In this report, QNED patent numbers, classification tables, and quantitative analysis data that have not been disclosed before are provided in Excel.
QNED (Quantum dot nanorod LED), which is known to be under development by Samsung, is becoming a hot issue in the display industry in 2020.
With the emergence of micro LEDs, followed by CRTs, PDPs, LCDs, and OLEDs as TV displays, the industry is interested in whether QNED could be another new technology.
Samsung Display is known to stop the LCD business and invest 13.1 trillion won as an alternative to do the QD-OLED business. In this situation, attention is being focused because the development of QNED can act as another variable in the future of Samsung Display’s large display business.
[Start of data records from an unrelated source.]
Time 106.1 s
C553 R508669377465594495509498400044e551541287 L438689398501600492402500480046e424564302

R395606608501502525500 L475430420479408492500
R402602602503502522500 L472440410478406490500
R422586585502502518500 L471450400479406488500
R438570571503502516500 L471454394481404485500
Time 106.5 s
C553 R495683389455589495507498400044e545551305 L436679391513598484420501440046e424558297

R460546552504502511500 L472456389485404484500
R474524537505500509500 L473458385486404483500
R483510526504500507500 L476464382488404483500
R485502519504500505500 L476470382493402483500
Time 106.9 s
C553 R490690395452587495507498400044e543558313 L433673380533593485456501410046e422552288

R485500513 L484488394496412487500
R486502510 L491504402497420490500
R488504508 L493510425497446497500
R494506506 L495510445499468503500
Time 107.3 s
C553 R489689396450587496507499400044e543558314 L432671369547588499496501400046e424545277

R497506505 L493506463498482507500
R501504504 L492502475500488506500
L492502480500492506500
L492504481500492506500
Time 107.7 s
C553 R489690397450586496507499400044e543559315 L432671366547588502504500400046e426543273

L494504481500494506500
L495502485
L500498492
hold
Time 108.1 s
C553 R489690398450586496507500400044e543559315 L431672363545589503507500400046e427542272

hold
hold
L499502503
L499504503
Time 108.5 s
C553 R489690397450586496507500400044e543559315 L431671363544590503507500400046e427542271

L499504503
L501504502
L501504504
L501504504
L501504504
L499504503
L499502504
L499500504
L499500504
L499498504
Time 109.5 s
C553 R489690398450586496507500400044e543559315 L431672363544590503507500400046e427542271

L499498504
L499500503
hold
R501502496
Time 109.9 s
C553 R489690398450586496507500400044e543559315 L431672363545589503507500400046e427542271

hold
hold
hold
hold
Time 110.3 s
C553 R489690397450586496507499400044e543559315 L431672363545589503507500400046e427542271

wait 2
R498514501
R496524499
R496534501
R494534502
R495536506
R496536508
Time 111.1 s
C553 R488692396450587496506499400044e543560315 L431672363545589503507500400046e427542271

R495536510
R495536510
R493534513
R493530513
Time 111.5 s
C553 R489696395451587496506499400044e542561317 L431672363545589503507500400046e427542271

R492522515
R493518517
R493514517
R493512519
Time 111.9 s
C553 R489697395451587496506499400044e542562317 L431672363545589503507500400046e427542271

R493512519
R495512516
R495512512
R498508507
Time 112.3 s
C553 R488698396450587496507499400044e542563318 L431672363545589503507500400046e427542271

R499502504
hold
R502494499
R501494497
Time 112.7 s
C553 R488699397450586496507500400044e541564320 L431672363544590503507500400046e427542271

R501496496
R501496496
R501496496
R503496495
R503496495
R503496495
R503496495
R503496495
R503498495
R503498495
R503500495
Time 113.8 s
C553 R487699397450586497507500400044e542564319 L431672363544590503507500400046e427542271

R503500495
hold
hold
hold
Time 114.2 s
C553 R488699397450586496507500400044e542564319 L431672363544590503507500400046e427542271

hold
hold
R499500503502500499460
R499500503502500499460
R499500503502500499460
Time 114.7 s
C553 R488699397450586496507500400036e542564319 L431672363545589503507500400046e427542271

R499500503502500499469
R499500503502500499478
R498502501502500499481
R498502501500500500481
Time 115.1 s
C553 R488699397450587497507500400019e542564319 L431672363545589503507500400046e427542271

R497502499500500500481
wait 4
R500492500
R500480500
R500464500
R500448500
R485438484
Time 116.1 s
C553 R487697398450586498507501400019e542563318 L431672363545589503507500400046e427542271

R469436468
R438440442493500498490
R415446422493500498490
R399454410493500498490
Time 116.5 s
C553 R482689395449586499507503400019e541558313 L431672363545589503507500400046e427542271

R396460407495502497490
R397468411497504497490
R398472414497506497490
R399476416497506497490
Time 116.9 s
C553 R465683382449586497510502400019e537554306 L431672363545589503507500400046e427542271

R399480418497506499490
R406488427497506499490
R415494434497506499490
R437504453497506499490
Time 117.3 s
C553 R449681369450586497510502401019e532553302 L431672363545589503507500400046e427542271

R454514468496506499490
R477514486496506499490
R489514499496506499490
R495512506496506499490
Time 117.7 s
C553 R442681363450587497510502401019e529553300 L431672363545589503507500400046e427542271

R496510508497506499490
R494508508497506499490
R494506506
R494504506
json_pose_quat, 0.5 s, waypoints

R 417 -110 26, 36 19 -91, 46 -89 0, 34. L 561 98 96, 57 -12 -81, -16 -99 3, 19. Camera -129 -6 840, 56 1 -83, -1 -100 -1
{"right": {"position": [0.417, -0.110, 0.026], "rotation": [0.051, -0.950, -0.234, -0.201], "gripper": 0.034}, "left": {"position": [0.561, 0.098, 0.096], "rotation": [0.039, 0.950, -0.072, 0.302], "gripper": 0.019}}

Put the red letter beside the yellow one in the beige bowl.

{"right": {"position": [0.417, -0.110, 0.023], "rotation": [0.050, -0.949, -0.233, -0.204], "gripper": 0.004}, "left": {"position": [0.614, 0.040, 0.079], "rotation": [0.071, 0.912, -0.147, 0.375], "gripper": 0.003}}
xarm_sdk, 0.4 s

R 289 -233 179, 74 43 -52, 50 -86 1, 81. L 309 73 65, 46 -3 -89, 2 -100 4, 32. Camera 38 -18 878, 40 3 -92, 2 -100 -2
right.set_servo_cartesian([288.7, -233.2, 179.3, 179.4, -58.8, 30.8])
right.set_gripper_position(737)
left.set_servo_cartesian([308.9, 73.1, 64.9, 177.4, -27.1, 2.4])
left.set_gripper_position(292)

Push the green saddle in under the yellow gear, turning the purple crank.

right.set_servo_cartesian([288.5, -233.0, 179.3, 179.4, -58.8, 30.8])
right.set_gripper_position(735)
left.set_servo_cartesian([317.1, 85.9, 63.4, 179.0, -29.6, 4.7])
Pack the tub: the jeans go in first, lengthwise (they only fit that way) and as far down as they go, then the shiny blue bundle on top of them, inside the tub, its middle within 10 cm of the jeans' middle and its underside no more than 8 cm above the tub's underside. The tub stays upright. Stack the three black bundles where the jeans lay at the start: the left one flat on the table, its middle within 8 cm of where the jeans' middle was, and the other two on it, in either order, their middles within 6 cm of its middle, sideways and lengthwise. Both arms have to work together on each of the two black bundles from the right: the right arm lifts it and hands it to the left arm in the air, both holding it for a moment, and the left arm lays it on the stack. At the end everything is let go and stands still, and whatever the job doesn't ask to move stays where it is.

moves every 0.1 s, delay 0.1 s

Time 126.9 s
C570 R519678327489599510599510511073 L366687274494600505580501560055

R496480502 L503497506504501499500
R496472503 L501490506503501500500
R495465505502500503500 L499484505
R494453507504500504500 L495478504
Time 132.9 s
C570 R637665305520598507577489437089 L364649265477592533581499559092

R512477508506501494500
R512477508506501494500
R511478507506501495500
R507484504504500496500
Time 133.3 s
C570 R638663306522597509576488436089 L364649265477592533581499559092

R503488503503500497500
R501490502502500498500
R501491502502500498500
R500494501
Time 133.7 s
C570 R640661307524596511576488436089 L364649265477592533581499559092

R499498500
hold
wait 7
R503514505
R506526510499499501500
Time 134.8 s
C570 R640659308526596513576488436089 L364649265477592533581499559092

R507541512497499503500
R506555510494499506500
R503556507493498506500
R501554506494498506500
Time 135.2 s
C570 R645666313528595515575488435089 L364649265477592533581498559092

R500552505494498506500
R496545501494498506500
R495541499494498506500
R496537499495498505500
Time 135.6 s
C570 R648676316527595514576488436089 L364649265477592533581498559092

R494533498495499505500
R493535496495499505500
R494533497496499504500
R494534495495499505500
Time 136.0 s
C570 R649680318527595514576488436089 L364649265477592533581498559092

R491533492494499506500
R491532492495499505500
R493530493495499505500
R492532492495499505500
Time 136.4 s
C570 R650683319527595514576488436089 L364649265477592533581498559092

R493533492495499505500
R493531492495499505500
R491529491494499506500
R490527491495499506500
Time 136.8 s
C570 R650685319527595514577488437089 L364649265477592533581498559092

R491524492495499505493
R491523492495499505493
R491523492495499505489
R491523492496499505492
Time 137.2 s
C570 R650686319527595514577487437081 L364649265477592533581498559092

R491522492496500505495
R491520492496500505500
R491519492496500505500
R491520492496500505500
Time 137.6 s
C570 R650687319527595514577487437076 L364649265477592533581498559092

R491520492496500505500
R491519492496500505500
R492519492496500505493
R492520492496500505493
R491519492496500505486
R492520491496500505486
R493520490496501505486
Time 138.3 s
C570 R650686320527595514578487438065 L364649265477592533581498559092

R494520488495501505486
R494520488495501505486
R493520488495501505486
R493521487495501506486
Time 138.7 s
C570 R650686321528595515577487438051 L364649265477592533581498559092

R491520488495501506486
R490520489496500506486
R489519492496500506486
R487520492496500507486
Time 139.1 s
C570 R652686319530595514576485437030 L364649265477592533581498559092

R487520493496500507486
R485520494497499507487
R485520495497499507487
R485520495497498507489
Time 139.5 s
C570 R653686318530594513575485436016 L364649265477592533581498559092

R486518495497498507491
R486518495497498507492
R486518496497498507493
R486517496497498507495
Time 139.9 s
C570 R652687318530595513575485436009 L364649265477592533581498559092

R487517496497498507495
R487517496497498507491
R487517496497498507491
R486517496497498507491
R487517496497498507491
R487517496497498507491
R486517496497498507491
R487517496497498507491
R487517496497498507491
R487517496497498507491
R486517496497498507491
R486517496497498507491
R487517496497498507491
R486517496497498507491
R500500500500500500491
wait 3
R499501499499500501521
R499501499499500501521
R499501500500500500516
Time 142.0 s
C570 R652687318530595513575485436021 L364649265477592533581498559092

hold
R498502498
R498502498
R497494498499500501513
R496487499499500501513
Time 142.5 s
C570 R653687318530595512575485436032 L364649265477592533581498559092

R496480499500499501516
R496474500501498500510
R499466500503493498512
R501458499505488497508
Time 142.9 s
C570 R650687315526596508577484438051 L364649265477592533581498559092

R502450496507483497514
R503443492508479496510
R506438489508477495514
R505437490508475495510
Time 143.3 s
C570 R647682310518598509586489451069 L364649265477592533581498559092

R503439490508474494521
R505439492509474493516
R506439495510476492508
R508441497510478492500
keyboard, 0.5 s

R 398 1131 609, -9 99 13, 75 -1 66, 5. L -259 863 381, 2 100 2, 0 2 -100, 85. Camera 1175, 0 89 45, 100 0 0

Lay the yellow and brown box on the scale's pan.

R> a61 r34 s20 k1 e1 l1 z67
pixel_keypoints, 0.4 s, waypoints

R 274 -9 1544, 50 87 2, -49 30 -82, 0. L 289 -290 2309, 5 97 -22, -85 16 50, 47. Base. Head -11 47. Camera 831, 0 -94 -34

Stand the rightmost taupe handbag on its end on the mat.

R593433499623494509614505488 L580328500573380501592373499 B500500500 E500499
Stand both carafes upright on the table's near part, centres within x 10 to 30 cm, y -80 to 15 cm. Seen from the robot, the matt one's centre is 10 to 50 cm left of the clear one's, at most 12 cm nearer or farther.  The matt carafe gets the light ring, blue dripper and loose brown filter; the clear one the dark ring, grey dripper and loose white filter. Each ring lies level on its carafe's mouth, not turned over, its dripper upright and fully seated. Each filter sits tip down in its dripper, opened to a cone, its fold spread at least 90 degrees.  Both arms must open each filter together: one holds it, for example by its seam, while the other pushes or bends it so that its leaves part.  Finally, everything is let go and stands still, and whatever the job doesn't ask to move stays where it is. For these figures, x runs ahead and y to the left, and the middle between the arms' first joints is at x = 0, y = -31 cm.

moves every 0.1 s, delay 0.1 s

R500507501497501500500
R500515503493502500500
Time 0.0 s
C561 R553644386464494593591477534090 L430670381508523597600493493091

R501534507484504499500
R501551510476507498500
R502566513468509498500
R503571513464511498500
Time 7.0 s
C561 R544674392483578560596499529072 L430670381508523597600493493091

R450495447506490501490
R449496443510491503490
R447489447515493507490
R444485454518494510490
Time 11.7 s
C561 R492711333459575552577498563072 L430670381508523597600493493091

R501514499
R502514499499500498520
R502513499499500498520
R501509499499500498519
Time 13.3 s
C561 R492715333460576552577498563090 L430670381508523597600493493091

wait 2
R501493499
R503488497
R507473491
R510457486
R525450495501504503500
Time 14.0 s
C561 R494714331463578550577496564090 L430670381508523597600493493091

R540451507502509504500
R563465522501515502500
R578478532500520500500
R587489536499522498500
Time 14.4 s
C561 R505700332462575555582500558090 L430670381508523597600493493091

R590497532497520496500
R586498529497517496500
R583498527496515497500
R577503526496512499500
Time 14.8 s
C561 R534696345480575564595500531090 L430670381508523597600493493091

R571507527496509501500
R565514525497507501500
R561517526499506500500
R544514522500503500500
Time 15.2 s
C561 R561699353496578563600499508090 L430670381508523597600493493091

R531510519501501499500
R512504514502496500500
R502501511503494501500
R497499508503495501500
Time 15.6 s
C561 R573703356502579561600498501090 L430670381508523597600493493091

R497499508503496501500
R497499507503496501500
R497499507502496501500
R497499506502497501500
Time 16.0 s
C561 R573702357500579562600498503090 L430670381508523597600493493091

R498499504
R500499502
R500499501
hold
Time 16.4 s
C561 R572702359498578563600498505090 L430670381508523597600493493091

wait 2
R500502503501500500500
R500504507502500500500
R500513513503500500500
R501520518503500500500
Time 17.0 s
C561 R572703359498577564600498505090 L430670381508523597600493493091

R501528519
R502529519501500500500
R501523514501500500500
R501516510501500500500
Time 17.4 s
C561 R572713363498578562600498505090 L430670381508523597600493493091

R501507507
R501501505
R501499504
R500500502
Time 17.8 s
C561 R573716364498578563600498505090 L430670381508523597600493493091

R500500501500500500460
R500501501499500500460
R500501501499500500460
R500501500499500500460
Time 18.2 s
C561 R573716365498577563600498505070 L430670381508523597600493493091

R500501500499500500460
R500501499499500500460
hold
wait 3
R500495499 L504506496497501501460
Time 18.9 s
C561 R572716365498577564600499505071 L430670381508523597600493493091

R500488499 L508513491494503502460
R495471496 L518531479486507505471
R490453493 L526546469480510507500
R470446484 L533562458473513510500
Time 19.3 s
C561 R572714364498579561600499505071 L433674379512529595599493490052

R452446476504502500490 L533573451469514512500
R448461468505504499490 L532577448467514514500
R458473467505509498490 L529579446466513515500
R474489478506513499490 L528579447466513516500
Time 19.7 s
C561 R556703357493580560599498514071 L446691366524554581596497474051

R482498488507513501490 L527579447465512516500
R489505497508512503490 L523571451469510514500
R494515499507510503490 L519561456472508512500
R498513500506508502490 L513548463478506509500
QNED uses oxide TFT and QD (quantum dot) -CF (color filter) technologies used in QD-OLED manufacturing. On the other hand, the pixel material that emits light is characterized by being changed to a nano-sized bar-type LED (nanorod LED), unlike OLED emitting materials. The pixel manufacturing technology, which is the core technology of QNED manufacturing, is a method of spraying nanorod LEDs dispersed in a solution into a pixel area by an ink jet method and arranging them in a self-align method by an electric signal.
UBI Research published a report that analyzed the structure and manufacturing technology of QNED based on the patented technology filed by Samsung Display. This report is structured to quantitatively analyze QNED-related patents filed by Samsung Display, so that QNED’s technology completeness and mass productivity can be known.
UBI Research (www.ubiresearch.com) published “QNED Structure and Manufacturing Technology Analysis Report”, which analyzed 41 cases of Samsung Display’s QNED (quantum dot nanorod LED) published patents.
The contents described in this report were selected from the 41 patents published, which are considered to be used for QNED manufacturing, and are constructed by qualitative analysis.
As a result of analyzing the published patent, the QNED structure was formed of TFT, pixel, and QD (quantum dot) -CF (color filter). In the published patent, all TFT structures are depicted as 2Tr (transistor), but it is estimated that a 3Tr1C structure will be used because at least three TFTs for current driving are required. The pixels consisted of nanorod LEDs, electrodes, and optical structures to increase light efficiency.
Until now, the electrode structure of the pixel was known to be rectangular, but as a result of analyzing published patents, the electrode structure is estimated to be circular. In a specific patent, when the asymmetric waveform was applied to the circular electrode, the alignment direction and alignment characteristics of the nanorod LED were improved. It is judged that the nanorod LED alignment electrode and the drive use the same electrode.
The nanorod LED used for QNED manufacturing is made of GaN and emits blue light, and the size is <1um x 10um. In order to increase the alignment effect of the nanorod LEDs and reduce process defects, the nanorod LED surface appears to be treated with an insulating film and an orientation radical.